A reason to exist beyond a timeline — the pieces that made Hermès Hermès.

  • The Kelly bag 1956

    Originally the Sac à dépêches of 1935, a trapezoidal saddle-stitched holdall with a single top handle. After Grace Kelly was photographed using one to shield her pregnancy from the press, the bag took her name with the family's permission — a rare instance of a luxury object renamed by the public and ratified by the maker.

  • The Birkin 1984

    The story is well-rehearsed: Jane Birkin, seated next to Jean-Louis Dumas on a Paris–London flight, complained that no bag held what a working mother carried. The result is a softer, double-handled cousin of the Kelly, sized to a working day. Long waiting lists, persistent secondary-market premiums, and a cultural shorthand for inaccessible luxury — the bag has arguably outgrown the house.

  • The carré 1937

    A 90 × 90 cm silk twill square, screen-printed in dozens of colours from designs that pass through years of engraving and colour-trial before release. Each season's catalogue draws on an archive of more than two thousand designs; the medium has attracted artists from Hugo Grygkar to contemporary illustrators. Knotted, framed, or worn as a top — the carré is a small textile essay, reissued.

  • The saddle stitch

    Point sellier — two needles, one waxed linen thread, pulled through a single awl-pricked hole in opposite directions — is the technique inherited from harness-making. Slower than machine stitching and self-locking under stress, it is the reason a Hermès bag can be sent back to the workshop decades later and emerge intact.

  • Terre d'Hermès 2006

    The men's fragrance composed by Jean-Claude Ellena around vetiver, flint, and bitter orange — a mineral, vertical composition that became the house's most commercial scent and anchored its reframing of perfumery as authorship rather than marketing.

  • Hermès orange

    Adopted by necessity in the 1940s — wartime cardboard supply forced the switch from the prewar cream box to a brighter pulp, and the colour stuck. It is now among the most recognisable brand colours in any sector, used for boxes, ribbon, advertising, and shopfront awnings, but never registered as a single-colour trademark.

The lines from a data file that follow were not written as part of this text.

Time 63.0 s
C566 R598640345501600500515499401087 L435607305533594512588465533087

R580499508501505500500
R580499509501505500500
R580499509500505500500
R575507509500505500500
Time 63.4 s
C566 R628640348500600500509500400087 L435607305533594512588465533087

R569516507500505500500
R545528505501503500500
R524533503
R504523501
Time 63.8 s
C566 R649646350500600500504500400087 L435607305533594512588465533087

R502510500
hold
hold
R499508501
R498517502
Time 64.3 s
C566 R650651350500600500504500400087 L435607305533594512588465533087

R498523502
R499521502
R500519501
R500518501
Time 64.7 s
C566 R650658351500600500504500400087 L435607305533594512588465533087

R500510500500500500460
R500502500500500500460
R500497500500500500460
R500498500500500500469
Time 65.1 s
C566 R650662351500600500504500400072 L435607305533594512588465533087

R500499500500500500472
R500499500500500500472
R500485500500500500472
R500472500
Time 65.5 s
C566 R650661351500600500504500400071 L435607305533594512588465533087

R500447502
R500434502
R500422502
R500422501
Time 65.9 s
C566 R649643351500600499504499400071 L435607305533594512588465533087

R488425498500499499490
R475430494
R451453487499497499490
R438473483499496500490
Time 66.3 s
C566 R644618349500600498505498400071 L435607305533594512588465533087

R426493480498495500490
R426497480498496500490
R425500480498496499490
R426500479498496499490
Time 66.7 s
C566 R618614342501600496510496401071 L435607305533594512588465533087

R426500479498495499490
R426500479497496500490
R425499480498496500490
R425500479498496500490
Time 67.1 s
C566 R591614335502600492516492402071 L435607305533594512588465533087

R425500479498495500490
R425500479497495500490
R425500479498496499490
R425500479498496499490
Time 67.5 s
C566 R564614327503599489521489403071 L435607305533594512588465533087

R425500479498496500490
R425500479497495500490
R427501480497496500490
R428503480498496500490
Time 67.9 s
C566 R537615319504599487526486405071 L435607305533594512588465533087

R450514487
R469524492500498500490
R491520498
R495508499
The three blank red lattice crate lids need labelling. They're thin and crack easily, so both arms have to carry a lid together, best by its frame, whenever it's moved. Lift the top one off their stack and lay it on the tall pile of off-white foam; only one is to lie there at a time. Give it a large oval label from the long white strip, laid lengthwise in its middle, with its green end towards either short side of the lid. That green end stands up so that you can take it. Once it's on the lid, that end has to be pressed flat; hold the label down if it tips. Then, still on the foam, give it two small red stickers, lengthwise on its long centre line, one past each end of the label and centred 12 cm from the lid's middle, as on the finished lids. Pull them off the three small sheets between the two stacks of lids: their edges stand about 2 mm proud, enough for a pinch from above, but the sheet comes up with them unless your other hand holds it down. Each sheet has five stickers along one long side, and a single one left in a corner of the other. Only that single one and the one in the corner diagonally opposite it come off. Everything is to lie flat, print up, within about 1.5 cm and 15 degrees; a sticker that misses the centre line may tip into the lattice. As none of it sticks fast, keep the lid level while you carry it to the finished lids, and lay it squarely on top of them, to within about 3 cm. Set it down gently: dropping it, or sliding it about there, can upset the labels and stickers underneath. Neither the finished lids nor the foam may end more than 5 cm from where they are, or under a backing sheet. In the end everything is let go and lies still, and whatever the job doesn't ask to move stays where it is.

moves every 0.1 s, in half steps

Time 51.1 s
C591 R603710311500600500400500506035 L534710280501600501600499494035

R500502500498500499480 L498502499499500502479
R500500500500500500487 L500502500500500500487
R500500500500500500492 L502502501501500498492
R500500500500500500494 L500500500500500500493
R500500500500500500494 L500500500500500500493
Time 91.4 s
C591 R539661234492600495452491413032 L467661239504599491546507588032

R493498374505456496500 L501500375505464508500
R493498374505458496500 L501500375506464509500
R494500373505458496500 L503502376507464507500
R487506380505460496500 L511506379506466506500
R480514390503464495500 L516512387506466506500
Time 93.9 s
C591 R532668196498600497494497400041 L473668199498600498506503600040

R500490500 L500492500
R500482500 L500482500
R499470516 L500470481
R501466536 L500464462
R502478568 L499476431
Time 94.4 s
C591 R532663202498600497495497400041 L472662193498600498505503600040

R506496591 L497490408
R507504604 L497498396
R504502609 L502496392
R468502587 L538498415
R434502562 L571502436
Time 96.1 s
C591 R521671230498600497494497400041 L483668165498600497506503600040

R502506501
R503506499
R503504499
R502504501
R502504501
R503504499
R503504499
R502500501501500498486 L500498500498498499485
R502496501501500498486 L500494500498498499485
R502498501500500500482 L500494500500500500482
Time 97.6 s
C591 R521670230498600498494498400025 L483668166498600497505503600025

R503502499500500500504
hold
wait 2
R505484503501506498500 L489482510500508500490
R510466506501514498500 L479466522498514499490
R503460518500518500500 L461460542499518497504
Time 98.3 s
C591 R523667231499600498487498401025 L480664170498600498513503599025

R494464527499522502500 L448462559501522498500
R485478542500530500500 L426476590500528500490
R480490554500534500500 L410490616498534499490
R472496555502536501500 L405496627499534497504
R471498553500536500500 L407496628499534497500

  • Cape Cod & H-Hour watches

    La Montre Hermès, the watchmaking arm based in Bienne, produces mechanical watches whose case shapes — the rectangular H-Hour, the rounded-square Cape Cod by Henri d'Origny — read as Hermès leather goods translated into steel. The strap, predictably, is treated as the equal of the case.

Main product lines

  • Leather goods & saddlery — bags, small leather goods, and the historic equestrian line
  • Silk & textiles — the carré, ties, and printed scarves
  • Ready-to-wear — women's and men's collections shown in Paris
  • Fragrance & beauty — including Terre d'Hermès, Eau d'orange verte, and the Rouge Hermès lipstick line
  • Watches, jewellery & home — La Montre Hermès, fine jewellery, tableware, and furniture
  • Equestrian — saddles, bridles, and riding apparel made to commission

Market positioning

The apex of the listed luxury sector. Hermès deliberately constrains growth — leather-goods output is gated by trained artisans rather than by demand — and the resulting scarcity is the commercial engine. Pricing sits above LVMH's flagship maisons in the comparable categories.

Business scale

A publicly traded group (Euronext: RMS) with reported revenues of approximately €15.2 billion in 2024 and operating margins above 40% — among the highest in the listed luxury industry. The Hermès family, through the holding H51, retains majority control of the share capital; figures and shareholding structure should be re-verified against the latest published accounts before citing.